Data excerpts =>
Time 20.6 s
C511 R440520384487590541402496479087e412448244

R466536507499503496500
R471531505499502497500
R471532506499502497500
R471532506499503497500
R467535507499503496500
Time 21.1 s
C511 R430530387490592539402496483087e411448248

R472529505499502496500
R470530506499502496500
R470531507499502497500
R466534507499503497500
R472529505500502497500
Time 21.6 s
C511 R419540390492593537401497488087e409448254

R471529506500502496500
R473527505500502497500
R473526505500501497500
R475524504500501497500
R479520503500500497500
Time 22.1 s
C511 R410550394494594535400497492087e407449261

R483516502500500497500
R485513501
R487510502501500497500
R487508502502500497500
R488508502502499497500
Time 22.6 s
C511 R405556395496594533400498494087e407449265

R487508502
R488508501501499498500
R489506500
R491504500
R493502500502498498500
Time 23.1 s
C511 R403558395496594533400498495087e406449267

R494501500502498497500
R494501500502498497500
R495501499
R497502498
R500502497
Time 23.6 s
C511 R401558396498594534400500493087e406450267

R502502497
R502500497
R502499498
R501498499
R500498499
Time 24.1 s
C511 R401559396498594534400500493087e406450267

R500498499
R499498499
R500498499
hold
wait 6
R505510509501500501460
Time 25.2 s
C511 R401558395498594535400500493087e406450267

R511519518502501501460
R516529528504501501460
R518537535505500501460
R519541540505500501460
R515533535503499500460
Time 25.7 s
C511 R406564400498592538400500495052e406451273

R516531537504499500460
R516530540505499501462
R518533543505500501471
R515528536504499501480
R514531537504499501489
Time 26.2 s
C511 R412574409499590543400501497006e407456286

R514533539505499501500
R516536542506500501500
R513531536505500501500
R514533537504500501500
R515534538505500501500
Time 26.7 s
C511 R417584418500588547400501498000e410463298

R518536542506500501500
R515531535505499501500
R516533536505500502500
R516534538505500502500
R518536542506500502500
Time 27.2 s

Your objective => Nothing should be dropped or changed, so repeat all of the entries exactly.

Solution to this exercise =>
Time 20.6 s
C511 R440520384487590541402496479087e412448244

R466536507499503496500
R471531505499502497500
R471532506499502497500
R471532506499503497500
R467535507499503496500
Time 21.1 s
C511 R430530387490592539402496483087e411448248

R472529505499502496500
R470530506499502496500
R470531507499502497500
R466534507499503497500
R472529505500502497500
Time 21.6 s
C511 R419540390492593537401497488087e409448254

R471529506500502496500
R473527505500502497500
R473526505500501497500
R475524504500501497500
R479520503500500497500
Time 22.1 s
C511 R410550394494594535400497492087e407449261

R483516502500500497500
R485513501
R487510502501500497500
R487508502502500497500
R488508502502499497500
Time 22.6 s
C511 R405556395496594533400498494087e407449265

R487508502
R488508501501499498500
R489506500
R491504500
R493502500502498498500
Time 23.1 s
C511 R403558395496594533400498495087e406449267

R494501500502498497500
R494501500502498497500
R495501499
R497502498
R500502497
Time 23.6 s
C511 R401558396498594534400500493087e406450267

R502502497
R502500497
R502499498
R501498499
R500498499
Time 24.1 s
C511 R401559396498594534400500493087e406450267

R500498499
R499498499
R500498499
hold
wait 6
R505510509501500501460
Time 25.2 s
C511 R401558395498594535400500493087e406450267

R511519518502501501460
R516529528504501501460
R518537535505500501460
R519541540505500501460
R515533535503499500460
Time 25.7 s
C511 R406564400498592538400500495052e406451273

R516531537504499500460
R516530540505499501462
R518533543505500501471
R515528536504499501480
R514531537504499501489
Time 26.2 s
C511 R412574409499590543400501497006e407456286

R514533539505499501500
R516536542506500501500
R513531536505500501500
R514533537504500501500
R515534538505500501500
Time 26.7 s
C511 R417584418500588547400501498000e410463298

R518536542506500501500
R515531535505499501500
R516533536505500502500
R516534538505500502500
R518536542506500502500
Time 27.2 s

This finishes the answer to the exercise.